Villeneuve right now is scheduled to finish the Truck season and drive an ARCA car at Talladega in October. Davis said he wants Villeneuve in the Cup series next season, but Villeneuve said they don't have a deal yet.
Agreeing to terms is the just first hurdle Villeneuve must cross. Unlike Montoya, who was able to make the adjustment with a competitive team, Bill Davis Racing lags behind the competition in the Cup Series.
Although Dave Blaney has only failed to qualify for two races this season, Jeremy Mayfield has missed 14 of 24 events and earlier this month asked to be released from his contract. Villeneuve would likely fill Mayfield's spot in the BDR lineup, and would face the same qualifying struggles Mayfield did.
And he has yet to even drive a stock car. Villeneuve's two-day test at Chicagoland Speedway was in a truck, his first time ever in any sort of NASCAR vehicle.

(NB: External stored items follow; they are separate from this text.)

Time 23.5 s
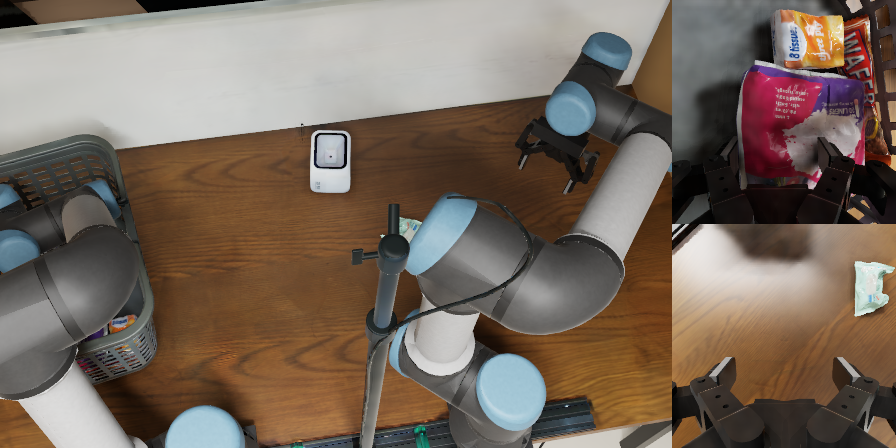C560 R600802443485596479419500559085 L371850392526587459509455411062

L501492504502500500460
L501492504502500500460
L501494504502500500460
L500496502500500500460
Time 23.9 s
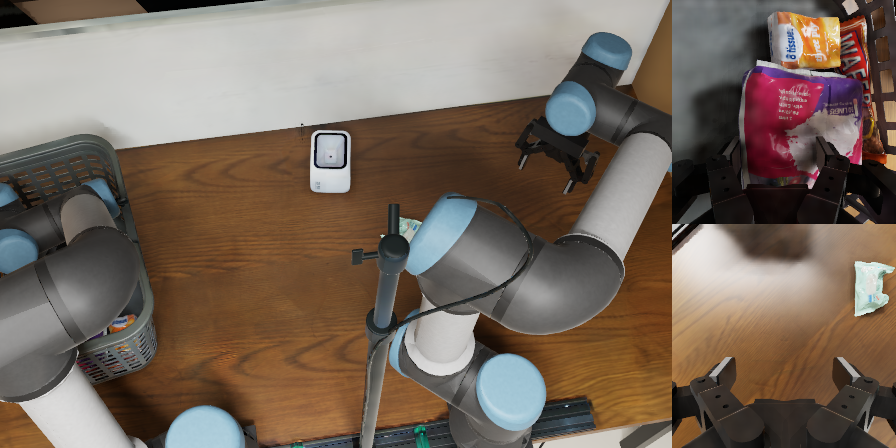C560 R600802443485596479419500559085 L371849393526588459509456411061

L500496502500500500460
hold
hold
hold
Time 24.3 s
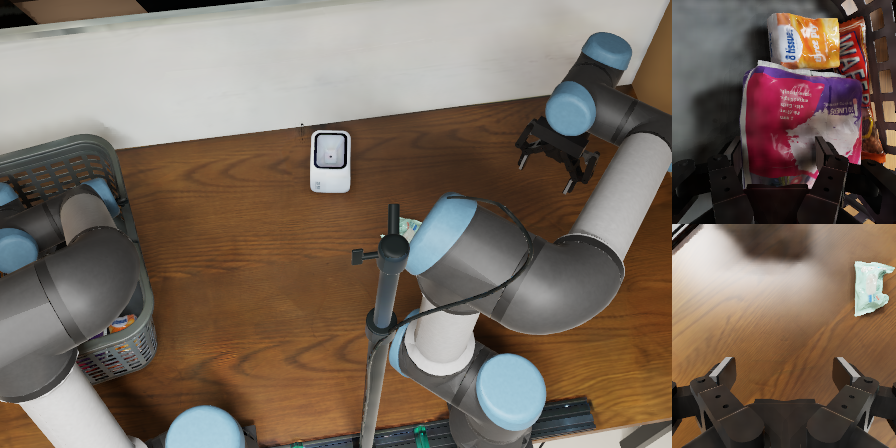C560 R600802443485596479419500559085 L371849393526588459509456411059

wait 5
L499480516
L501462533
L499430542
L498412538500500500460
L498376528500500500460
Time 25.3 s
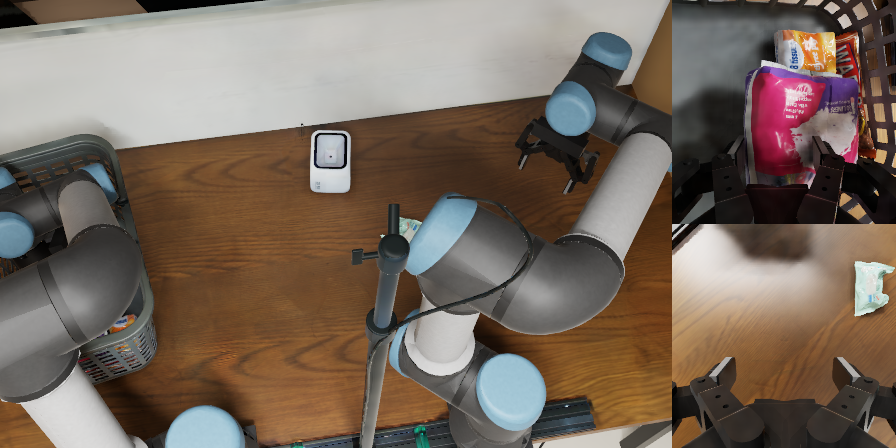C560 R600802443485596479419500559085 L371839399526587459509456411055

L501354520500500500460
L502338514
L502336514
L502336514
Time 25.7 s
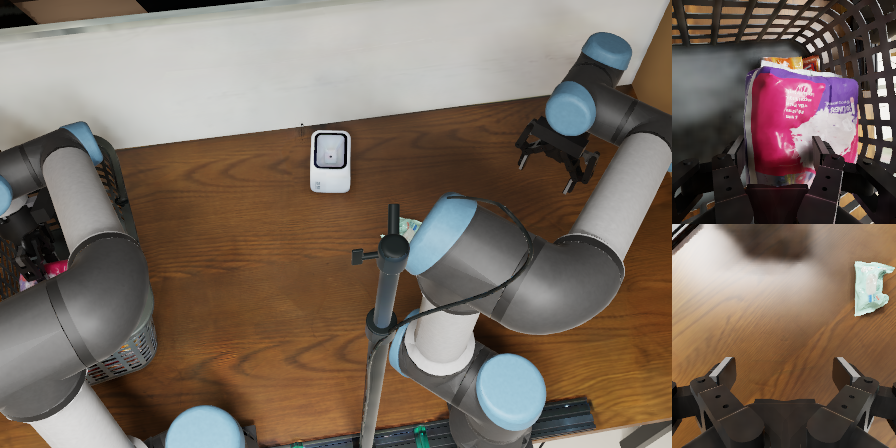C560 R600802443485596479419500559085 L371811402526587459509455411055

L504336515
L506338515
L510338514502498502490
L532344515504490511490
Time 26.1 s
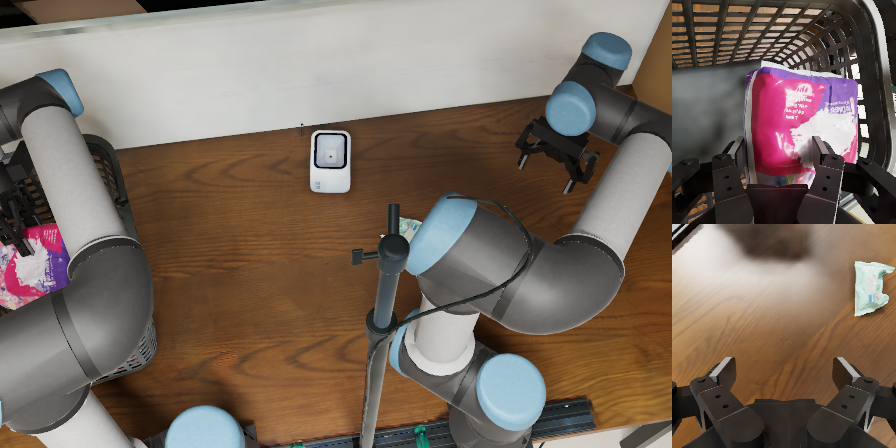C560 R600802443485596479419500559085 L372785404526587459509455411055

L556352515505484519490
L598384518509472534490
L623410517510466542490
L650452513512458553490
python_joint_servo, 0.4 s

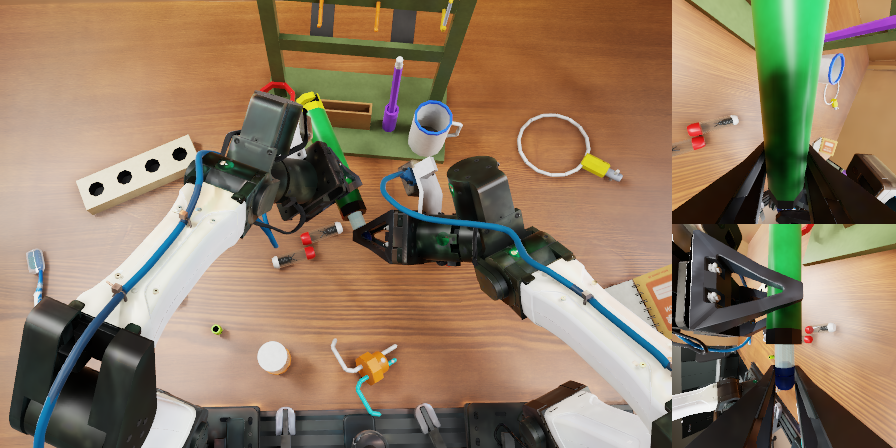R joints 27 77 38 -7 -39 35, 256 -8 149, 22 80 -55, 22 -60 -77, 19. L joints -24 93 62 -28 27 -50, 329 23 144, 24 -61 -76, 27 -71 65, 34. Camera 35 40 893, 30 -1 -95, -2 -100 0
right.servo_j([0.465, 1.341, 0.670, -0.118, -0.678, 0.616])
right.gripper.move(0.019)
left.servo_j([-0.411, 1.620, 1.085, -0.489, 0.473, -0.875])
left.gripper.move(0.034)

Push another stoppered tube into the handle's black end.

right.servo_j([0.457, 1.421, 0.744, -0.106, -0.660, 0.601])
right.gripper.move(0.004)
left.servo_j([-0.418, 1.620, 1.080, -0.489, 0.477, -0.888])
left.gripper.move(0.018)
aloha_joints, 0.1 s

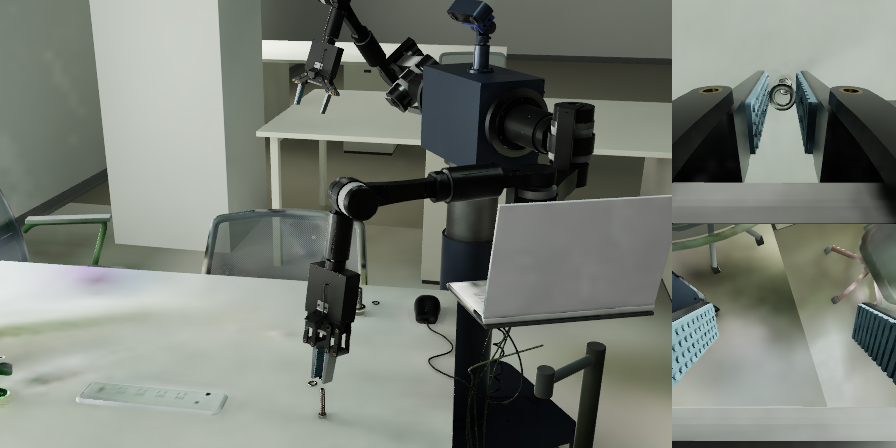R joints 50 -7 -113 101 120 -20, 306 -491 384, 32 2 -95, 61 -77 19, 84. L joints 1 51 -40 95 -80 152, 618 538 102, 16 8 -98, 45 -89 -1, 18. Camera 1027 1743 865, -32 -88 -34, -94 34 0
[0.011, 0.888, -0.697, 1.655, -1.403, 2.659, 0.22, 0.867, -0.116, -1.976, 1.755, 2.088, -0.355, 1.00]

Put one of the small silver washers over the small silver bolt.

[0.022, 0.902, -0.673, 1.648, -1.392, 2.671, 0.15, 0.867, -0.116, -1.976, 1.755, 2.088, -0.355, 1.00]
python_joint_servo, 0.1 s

"It was quite different, but at the end of the two days it felt natural," Villeneuve said. "It takes some getting used to, but it was good."
Montoya said Villeneuve will have to show extreme patience during the adjustment period.
"There's going to be good, bad and evil races -- especially at the beginning," Montoya said. "At the beginning you've got to give a lot and see how people run and you'll learn. People at the beginning don't give you too much room and then when they see you give your room, they'll give you room and it works pretty good."
Although Montoya has rankled opponents this season with aggressive driving, Villeneuve isn't afraid of automatic reprisal against the newest F1 defector. He said their styles are so different, competitors must judge them independently.
But he still expects a little hazing.
"No matter what you're driving, nobody likes the new boy," Villeneuve said. "Any time anybody got into F1, we didn't like it, and we made their life hard. "But (Montoya) was like that in Formula 1, extremely aggressive and got on people's nerves. I guess he kept the same personality going into NASCAR, which once he settles in, it will be all right.
"But I've never been as aggressive as him, I would say. But at the same time, NASCAR is a different ball game. So if and when I get in there, I'll figure it out."